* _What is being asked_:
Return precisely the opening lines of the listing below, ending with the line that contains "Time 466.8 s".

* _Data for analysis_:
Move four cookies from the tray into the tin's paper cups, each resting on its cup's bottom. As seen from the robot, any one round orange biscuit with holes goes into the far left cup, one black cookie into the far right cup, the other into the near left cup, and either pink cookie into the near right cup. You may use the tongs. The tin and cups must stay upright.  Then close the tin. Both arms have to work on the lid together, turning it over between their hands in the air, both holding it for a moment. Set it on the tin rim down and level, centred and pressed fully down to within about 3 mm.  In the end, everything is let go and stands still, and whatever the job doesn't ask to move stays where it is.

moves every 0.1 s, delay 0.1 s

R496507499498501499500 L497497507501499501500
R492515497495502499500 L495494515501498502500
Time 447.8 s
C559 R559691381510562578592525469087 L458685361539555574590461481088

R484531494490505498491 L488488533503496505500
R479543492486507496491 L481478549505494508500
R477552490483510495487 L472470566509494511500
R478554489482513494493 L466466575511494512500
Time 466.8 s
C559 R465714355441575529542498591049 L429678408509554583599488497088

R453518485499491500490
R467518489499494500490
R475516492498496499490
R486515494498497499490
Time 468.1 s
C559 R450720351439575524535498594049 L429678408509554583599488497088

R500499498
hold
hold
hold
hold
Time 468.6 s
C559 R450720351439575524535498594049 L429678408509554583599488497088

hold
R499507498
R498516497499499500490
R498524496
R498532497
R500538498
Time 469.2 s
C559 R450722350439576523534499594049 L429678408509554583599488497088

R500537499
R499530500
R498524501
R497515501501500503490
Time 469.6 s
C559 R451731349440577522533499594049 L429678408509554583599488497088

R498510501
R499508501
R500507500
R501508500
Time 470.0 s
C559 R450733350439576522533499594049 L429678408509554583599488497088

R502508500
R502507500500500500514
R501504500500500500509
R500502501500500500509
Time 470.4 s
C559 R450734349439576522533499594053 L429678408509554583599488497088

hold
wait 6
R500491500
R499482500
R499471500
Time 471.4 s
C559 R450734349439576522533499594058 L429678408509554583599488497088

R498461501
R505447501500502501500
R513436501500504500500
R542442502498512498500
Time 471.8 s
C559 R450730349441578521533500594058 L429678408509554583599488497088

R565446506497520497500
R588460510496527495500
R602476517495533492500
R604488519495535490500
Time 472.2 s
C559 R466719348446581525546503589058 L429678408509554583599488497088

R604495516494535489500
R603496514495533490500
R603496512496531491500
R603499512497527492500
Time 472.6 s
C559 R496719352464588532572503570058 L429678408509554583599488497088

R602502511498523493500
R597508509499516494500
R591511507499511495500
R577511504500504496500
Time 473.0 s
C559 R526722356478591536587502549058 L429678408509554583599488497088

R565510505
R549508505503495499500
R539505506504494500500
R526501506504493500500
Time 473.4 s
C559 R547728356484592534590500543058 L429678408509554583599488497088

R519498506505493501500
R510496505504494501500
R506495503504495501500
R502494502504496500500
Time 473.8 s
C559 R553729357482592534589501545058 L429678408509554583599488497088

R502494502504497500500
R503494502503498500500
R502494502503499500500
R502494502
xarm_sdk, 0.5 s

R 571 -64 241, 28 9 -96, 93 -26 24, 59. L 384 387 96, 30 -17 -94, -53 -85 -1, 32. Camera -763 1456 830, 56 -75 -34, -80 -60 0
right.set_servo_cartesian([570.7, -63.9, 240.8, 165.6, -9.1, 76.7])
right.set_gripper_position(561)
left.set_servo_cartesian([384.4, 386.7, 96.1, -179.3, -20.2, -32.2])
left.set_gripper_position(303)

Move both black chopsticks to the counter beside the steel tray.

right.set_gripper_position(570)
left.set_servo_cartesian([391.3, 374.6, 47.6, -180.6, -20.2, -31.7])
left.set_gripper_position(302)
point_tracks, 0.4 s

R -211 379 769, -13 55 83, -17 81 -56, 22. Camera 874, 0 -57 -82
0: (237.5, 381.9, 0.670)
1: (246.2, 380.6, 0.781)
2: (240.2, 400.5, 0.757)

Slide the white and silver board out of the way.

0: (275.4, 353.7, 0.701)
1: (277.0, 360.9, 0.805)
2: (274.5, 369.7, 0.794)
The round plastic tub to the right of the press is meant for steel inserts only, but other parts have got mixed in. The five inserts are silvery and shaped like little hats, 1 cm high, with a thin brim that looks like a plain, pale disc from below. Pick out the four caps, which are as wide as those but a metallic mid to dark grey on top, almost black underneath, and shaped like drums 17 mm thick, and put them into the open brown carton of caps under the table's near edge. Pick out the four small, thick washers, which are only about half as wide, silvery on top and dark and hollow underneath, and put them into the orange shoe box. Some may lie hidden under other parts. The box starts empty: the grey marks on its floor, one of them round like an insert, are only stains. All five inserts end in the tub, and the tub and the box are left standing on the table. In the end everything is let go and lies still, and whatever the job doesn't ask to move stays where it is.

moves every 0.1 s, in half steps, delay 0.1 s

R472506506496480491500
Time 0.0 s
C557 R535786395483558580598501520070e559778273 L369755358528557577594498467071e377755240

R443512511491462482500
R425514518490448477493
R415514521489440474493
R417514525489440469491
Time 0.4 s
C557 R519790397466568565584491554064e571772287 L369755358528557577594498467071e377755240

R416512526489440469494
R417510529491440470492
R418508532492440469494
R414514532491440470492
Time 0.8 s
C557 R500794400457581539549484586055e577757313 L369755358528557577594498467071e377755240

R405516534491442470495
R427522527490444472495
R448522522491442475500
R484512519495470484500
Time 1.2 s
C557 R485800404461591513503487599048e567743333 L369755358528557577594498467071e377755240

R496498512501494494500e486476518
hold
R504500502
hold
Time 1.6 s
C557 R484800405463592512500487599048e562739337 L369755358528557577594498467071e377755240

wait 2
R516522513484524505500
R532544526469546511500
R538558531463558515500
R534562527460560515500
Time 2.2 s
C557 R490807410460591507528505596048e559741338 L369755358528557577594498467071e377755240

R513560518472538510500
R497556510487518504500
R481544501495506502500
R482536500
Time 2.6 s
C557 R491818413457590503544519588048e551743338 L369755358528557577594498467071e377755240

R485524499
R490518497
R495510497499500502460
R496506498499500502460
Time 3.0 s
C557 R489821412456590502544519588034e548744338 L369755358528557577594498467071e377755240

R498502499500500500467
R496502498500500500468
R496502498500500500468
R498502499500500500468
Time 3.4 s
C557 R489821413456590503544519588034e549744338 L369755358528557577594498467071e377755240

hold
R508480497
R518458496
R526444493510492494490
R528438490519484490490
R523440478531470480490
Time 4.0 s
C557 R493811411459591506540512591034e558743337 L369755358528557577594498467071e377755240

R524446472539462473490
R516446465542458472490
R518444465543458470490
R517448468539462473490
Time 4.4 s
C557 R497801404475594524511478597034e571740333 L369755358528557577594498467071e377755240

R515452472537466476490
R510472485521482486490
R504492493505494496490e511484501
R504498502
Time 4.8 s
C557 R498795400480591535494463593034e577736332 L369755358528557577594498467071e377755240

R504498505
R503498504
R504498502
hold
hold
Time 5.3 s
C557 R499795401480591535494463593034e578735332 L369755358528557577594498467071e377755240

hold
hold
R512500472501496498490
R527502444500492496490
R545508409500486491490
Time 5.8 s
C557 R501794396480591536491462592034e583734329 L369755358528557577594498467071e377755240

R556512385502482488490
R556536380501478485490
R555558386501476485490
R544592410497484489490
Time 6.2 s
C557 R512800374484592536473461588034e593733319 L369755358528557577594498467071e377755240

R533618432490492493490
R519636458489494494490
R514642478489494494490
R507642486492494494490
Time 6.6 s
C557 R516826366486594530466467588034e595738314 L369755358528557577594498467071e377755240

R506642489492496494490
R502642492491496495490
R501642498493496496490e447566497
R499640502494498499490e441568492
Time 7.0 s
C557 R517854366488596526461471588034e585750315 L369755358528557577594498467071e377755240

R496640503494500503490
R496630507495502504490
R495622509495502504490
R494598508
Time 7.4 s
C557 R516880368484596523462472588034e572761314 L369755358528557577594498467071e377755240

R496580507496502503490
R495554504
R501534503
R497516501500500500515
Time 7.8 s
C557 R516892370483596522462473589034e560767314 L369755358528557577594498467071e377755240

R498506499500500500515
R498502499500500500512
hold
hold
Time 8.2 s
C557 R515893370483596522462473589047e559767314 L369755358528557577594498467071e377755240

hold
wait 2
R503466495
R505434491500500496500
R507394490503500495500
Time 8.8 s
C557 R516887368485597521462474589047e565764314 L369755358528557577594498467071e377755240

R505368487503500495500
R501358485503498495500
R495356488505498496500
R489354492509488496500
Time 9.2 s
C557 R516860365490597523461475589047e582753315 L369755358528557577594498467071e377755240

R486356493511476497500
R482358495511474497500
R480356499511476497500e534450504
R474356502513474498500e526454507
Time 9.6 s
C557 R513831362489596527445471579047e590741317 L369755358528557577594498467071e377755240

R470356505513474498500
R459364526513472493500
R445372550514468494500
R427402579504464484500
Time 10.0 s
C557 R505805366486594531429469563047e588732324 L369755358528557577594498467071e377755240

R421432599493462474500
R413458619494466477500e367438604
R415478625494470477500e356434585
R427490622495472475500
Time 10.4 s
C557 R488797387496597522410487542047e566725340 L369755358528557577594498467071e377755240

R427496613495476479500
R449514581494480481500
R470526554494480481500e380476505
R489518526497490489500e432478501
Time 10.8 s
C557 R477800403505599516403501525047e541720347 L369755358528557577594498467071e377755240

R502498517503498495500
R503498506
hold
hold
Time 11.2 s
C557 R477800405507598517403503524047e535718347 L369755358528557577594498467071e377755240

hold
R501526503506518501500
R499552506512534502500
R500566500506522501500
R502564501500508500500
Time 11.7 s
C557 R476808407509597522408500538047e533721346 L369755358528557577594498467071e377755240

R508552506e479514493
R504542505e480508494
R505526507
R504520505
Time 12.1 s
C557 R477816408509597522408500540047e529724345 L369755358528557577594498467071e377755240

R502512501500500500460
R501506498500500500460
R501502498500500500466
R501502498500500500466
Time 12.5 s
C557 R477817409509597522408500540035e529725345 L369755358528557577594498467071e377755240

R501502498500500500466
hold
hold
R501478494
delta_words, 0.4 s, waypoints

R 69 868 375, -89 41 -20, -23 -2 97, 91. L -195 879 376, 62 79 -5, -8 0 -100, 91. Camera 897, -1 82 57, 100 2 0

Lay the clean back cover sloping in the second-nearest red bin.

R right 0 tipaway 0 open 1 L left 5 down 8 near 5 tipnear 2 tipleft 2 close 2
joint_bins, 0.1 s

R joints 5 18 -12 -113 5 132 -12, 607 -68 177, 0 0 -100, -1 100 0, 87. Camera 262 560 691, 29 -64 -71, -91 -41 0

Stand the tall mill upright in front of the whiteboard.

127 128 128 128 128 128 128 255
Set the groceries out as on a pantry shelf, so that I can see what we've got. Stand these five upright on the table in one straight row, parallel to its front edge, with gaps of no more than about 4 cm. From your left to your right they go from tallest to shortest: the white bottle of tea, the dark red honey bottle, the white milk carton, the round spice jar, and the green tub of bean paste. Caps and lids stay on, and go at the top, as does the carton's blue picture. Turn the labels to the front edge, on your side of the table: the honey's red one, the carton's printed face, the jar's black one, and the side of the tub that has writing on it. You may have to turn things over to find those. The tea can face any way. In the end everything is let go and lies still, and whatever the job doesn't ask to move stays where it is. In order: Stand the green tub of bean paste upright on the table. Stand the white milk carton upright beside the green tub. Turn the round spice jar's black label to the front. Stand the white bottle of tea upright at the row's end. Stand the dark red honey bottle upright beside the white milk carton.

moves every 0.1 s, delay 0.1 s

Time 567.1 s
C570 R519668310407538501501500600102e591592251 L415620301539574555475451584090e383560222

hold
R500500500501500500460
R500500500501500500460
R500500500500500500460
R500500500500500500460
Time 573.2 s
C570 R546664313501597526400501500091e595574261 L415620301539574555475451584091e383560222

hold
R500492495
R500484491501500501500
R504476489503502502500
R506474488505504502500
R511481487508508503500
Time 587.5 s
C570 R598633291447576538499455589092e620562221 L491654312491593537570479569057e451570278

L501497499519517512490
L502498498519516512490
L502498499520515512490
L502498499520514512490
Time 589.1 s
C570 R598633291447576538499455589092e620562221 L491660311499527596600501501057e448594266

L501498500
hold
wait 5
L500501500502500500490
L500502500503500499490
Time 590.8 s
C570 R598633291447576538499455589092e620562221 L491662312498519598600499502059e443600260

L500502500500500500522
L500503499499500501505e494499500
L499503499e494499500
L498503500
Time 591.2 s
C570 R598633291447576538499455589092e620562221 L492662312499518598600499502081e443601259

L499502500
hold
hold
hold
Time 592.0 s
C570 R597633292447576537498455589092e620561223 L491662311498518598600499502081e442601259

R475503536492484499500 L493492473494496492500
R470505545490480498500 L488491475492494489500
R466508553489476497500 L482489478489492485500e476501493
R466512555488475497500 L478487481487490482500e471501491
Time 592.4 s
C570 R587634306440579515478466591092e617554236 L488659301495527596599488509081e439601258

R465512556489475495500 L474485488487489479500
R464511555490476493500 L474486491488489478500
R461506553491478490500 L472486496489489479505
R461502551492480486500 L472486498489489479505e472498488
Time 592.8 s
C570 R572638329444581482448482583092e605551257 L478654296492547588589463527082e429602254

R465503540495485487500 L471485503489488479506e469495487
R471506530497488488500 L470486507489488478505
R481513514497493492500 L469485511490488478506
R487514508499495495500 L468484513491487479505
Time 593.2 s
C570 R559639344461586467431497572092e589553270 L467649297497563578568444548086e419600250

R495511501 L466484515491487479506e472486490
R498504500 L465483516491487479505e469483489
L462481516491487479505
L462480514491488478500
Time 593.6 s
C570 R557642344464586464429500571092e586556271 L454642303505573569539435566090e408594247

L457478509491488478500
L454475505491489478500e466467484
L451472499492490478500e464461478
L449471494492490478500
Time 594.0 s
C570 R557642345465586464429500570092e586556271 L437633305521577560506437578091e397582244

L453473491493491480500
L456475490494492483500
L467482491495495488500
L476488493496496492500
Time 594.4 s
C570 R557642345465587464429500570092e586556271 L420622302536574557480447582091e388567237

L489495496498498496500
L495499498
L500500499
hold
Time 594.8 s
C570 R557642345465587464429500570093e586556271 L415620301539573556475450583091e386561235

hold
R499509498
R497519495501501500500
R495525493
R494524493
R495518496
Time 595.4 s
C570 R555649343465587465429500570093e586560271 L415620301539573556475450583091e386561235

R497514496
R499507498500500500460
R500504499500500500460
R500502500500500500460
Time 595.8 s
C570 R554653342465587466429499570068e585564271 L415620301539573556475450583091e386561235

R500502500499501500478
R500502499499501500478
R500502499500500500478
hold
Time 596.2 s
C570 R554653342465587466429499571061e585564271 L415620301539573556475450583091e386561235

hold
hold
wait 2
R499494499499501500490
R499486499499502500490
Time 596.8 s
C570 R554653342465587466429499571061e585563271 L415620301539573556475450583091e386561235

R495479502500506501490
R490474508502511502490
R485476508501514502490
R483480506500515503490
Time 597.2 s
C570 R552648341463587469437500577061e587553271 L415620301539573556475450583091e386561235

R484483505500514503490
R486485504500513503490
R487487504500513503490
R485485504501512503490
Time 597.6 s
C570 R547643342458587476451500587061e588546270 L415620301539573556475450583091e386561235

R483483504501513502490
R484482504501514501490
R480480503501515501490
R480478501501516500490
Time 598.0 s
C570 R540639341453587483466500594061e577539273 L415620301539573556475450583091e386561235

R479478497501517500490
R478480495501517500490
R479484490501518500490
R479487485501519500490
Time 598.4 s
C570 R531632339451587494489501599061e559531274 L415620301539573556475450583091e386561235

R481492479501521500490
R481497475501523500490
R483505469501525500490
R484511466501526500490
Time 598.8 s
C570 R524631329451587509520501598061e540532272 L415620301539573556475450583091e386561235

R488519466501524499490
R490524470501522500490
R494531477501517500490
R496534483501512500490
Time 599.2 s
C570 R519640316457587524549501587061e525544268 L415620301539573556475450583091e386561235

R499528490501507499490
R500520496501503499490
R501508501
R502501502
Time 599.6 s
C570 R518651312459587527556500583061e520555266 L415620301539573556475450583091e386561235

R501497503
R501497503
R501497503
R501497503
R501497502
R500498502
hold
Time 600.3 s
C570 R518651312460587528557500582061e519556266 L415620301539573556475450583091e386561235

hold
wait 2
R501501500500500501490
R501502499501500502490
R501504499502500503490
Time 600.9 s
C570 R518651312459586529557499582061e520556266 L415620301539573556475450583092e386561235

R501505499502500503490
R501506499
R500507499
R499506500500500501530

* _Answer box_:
Move four cookies from the tray into the tin's paper cups, each resting on its cup's bottom. As seen from the robot, any one round orange biscuit with holes goes into the far left cup, one black cookie into the far right cup, the other into the near left cup, and either pink cookie into the near right cup. You may use the tongs. The tin and cups must stay upright.  Then close the tin. Both arms have to work on the lid together, turning it over between their hands in the air, both holding it for a moment. Set it on the tin rim down and level, centred and pressed fully down to within about 3 mm.  In the end, everything is let go and stands still, and whatever the job doesn't ask to move stays where it is.

moves every 0.1 s, delay 0.1 s

R496507499498501499500 L497497507501499501500
R492515497495502499500 L495494515501498502500
Time 447.8 s
C559 R559691381510562578592525469087 L458685361539555574590461481088

R484531494490505498491 L488488533503496505500
R479543492486507496491 L481478549505494508500
R477552490483510495487 L472470566509494511500
R478554489482513494493 L466466575511494512500
Time 466.8 s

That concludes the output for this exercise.